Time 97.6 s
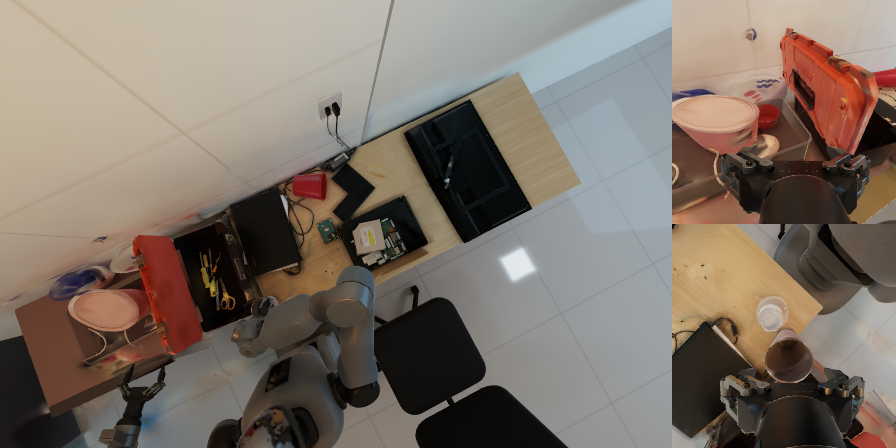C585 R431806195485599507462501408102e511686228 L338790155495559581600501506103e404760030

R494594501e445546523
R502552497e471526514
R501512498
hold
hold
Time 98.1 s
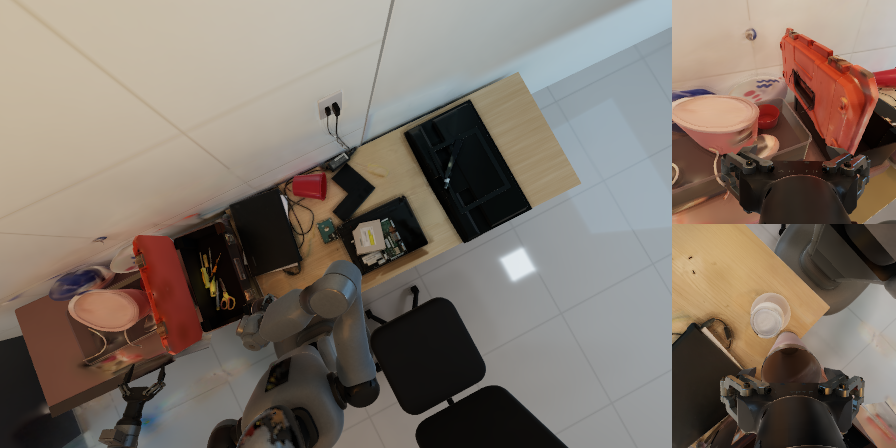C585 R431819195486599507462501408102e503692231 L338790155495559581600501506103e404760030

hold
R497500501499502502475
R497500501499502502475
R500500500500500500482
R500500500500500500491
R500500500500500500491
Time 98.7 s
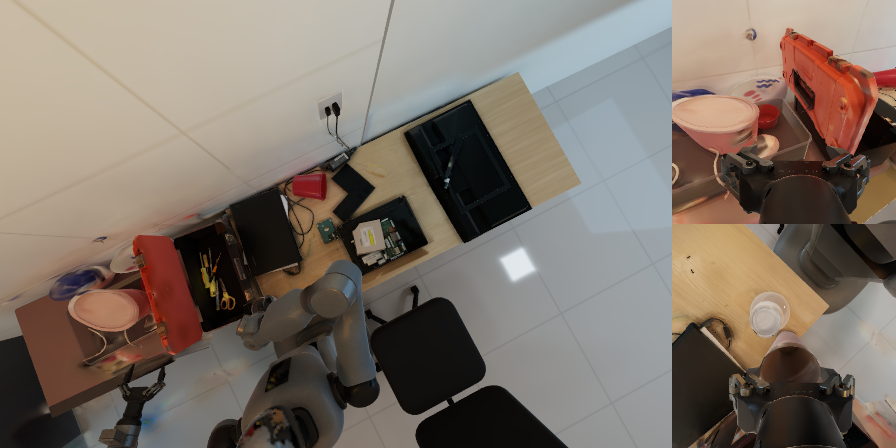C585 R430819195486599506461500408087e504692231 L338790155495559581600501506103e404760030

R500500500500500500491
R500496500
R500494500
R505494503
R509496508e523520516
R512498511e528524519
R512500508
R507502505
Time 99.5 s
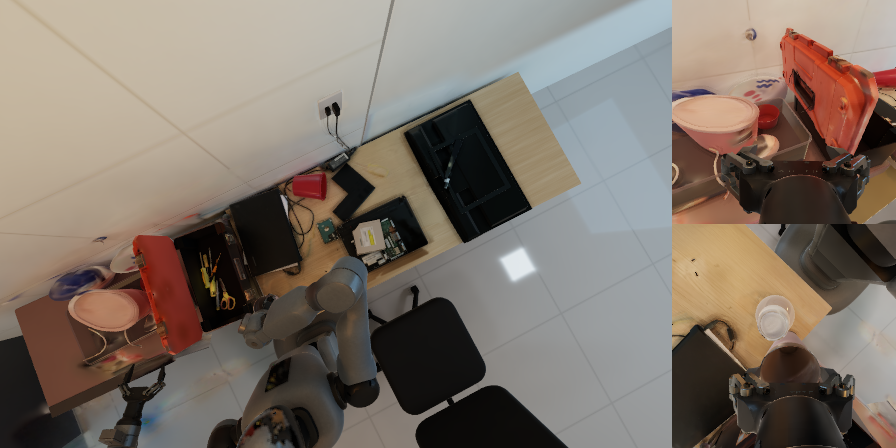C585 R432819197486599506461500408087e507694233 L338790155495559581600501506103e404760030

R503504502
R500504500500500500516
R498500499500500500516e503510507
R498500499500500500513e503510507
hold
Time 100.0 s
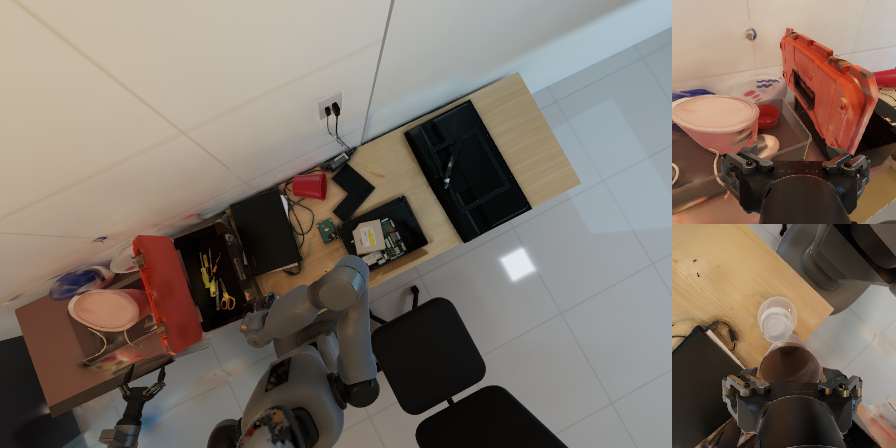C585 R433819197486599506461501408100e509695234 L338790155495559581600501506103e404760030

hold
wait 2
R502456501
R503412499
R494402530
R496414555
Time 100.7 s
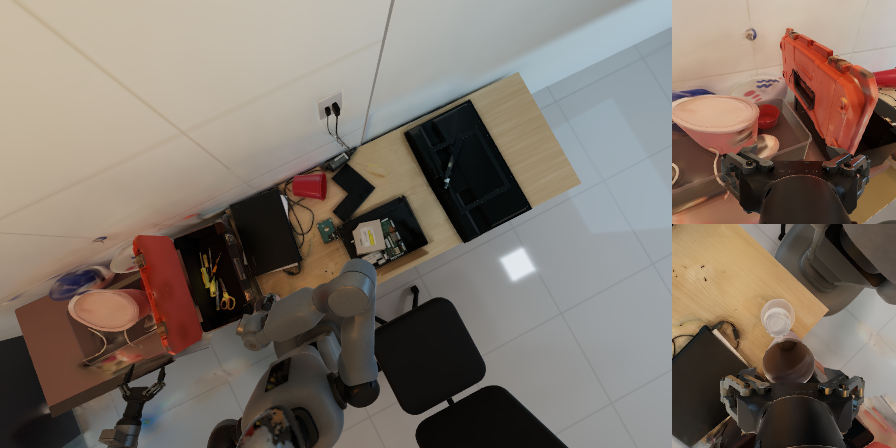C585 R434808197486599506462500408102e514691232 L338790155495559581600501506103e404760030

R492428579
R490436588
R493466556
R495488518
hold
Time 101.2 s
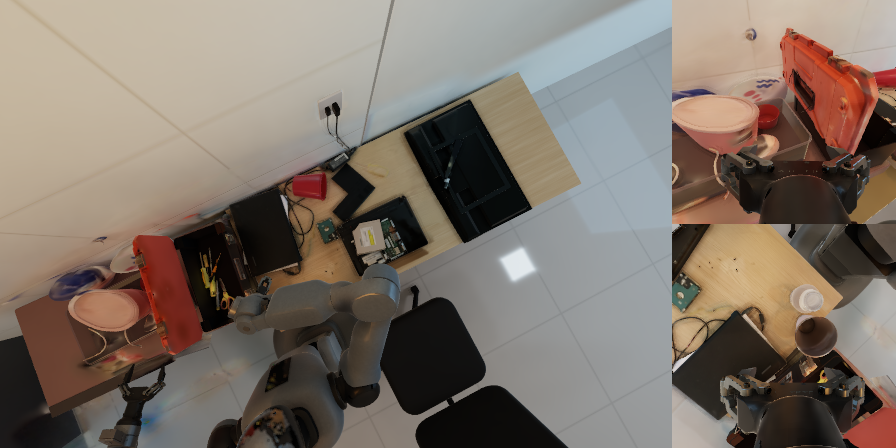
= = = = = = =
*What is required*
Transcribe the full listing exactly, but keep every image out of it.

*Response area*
Time 97.6 s
C585 R431806195485599507462501408102e511686228 L338790155495559581600501506103e404760030

R494594501e445546523
R502552497e471526514
R501512498
hold
hold
Time 98.1 s
C585 R431819195486599507462501408102e503692231 L338790155495559581600501506103e404760030

hold
R497500501499502502475
R497500501499502502475
R500500500500500500482
R500500500500500500491
R500500500500500500491
Time 98.7 s
C585 R430819195486599506461500408087e504692231 L338790155495559581600501506103e404760030

R500500500500500500491
R500496500
R500494500
R505494503
R509496508e523520516
R512498511e528524519
R512500508
R507502505
Time 99.5 s
C585 R432819197486599506461500408087e507694233 L338790155495559581600501506103e404760030

R503504502
R500504500500500500516
R498500499500500500516e503510507
R498500499500500500513e503510507
hold
Time 100.0 s
C585 R433819197486599506461501408100e509695234 L338790155495559581600501506103e404760030

hold
wait 2
R502456501
R503412499
R494402530
R496414555
Time 100.7 s
C585 R434808197486599506462500408102e514691232 L338790155495559581600501506103e404760030

R492428579
R490436588
R493466556
R495488518
hold
Time 101.2 s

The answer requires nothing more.